The Spend Token Lifecycle

TypeScript Reference Implementation

typescript
const headers = await nomiqon.agents.getSpendHeaders(agent.id);
// Returns:
// {
//   "x-nomiqon-agent-id":    "ag_01jx...",
//   "x-nomiqon-spend-token": "spt_eyJhbGciOiJFUzI1NiIs...",
// }

const response = await fetch("https://api.openai.com/v1/chat/completions", {
  method: "POST",
  headers: {
    ...headers,
    Authorization: `Bearer ${process.env.OPENAI_API_KEY}`,
    "Content-Type": "application/json",
  },
  body: JSON.stringify({
    model: "gpt-4o",
    messages: [{ role: "user", content: userPrompt }],
  }),
});

// Gateway flow:
// 1. Intercept spend token before egress
// 2. Evaluate policy against api.openai.com + estimated cost
// 3. Debit committed balance or return 402/403
// 4. Forward request only if approved

Python / httpx Tool Wrapper

python
import httpx
import nomiqon

client = nomiqon.Client(api_key=os.environ["NOMIQON_API_KEY"])

class NomiqonToolClient:
    def __init__(self, agent_id: str):
        self.agent_id = agent_id

    def post(self, url: str, **kwargs):
        headers = client.agents.get_spend_headers(self.agent_id)
        merged = {**headers, **kwargs.pop("headers", {})}
        return httpx.post(url, headers=merged, **kwargs)

tool_http = NomiqonToolClient(agent_id="ag_01jx...")
tool_http.post(
    "https://api.anthropic.com/v1/messages",
    json={"model": "claude-sonnet-4-20250514", "messages": [...]},
)

Error Semantics Agents Must Handle

Production agent loops must branch on Nomiqon error codes explicitly. Treat 402 policy_cap_exceeded as a hard stop — retrying without policy change will fail identically.
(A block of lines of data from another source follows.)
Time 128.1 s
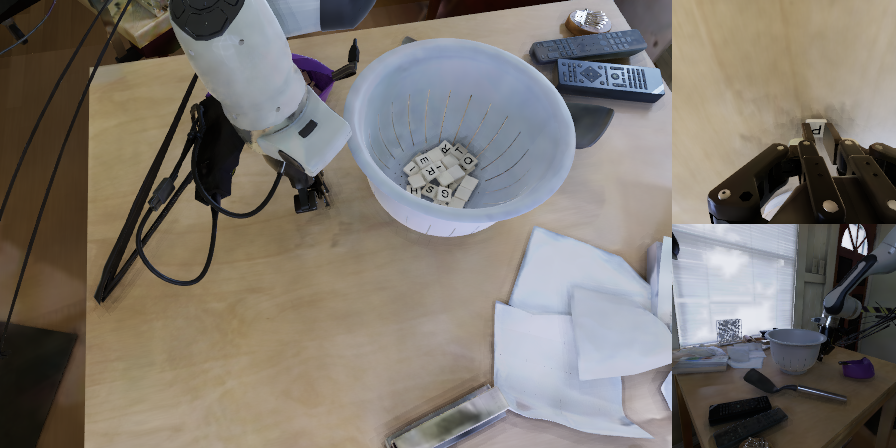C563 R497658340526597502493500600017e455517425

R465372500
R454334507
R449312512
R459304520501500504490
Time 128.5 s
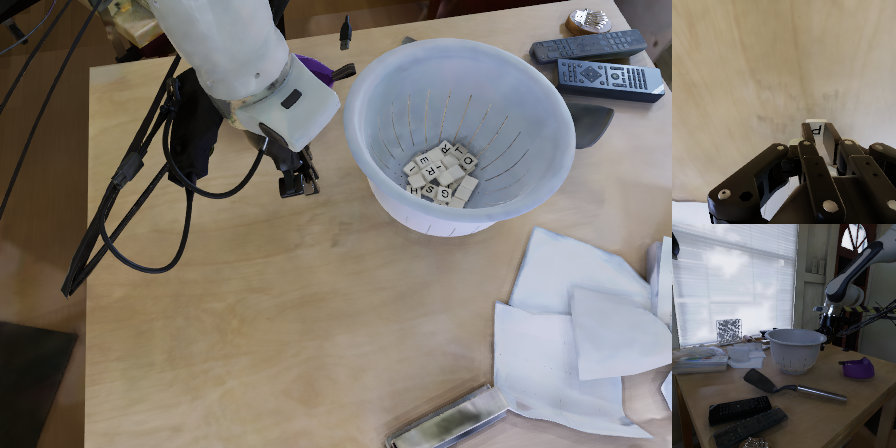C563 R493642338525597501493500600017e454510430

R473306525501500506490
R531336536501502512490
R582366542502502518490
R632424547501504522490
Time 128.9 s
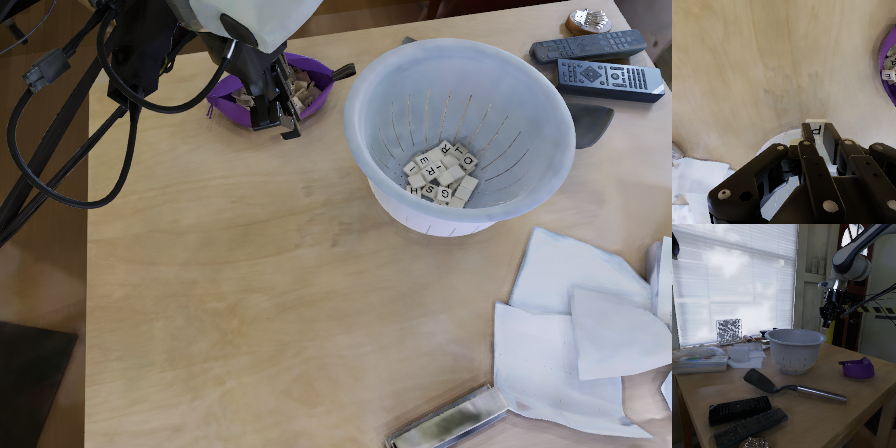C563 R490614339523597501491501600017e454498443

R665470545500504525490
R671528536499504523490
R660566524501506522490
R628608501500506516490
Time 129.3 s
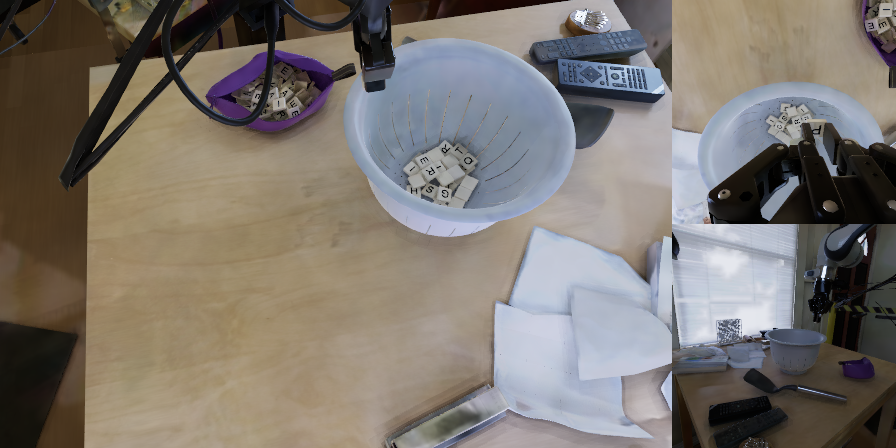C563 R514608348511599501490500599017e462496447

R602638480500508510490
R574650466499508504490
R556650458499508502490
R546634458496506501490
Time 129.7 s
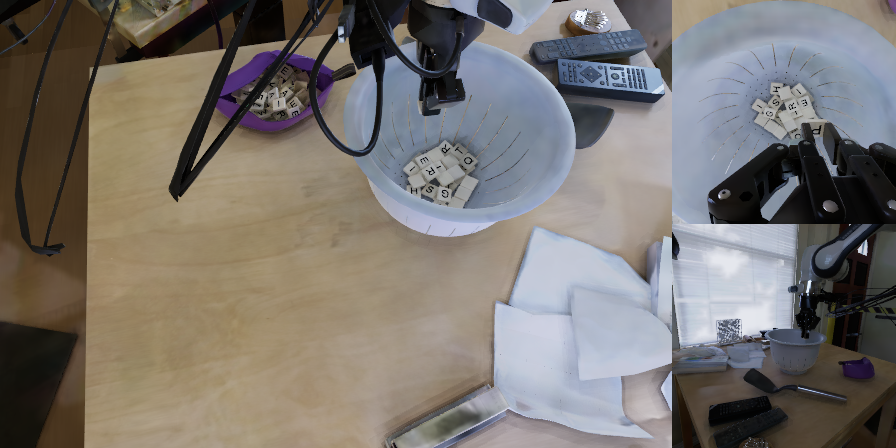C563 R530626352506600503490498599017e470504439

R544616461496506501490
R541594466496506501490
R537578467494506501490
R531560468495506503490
Treat 403 policy_domain_blocked as a potential prompt-injection signal worth escalating. Spend token expiry (401 spend_token_expired) warrants a fresh token mint, not a blind retry of the stale header.

typescript
try {
  await agent.fetch(url, options);
} catch (err) {
  if (err.code === "policy_cap_exceeded") {
    await notifyOperator(agent.id, "Daily cap reached");
    await nomiqon.agents.pause(agent.id);
  } else if (err.code === "policy_domain_blocked") {
    await securityAlert(agent.id, url, "Unexpected domain");
  } else if (err.code === "spend_token_expired") {
    // Re-mint and retry once
    const headers = await nomiqon.agents.getSpendHeaders(agent.id);
    await agent.fetch(url, { ...options, headers });
  }
}

Integrating with LangChain and Vercel AI SDK

Framework middleware hooks — LangChain BaseCallbackHandler, Vercel AI SDK experimental_toolCallStreaming — provide interception points before tool HTTP executes. Wrap the default fetch implementation to inject spend headers universally. Centralising this in one module prevents individual tools from bypassing enforcement during rapid prototyping.

The gateway model means your LLM provider keys remain in a secrets manager while spend authority flows through per-agent tokens. Compromise of a tool implementation leaks capability scoped to that agent's policy — not your entire organisation's API budget.

Spend tokens turn every LLM tool call into an auditable, policy-gated financial event — the minimum viable control plane for autonomous software that spends real money.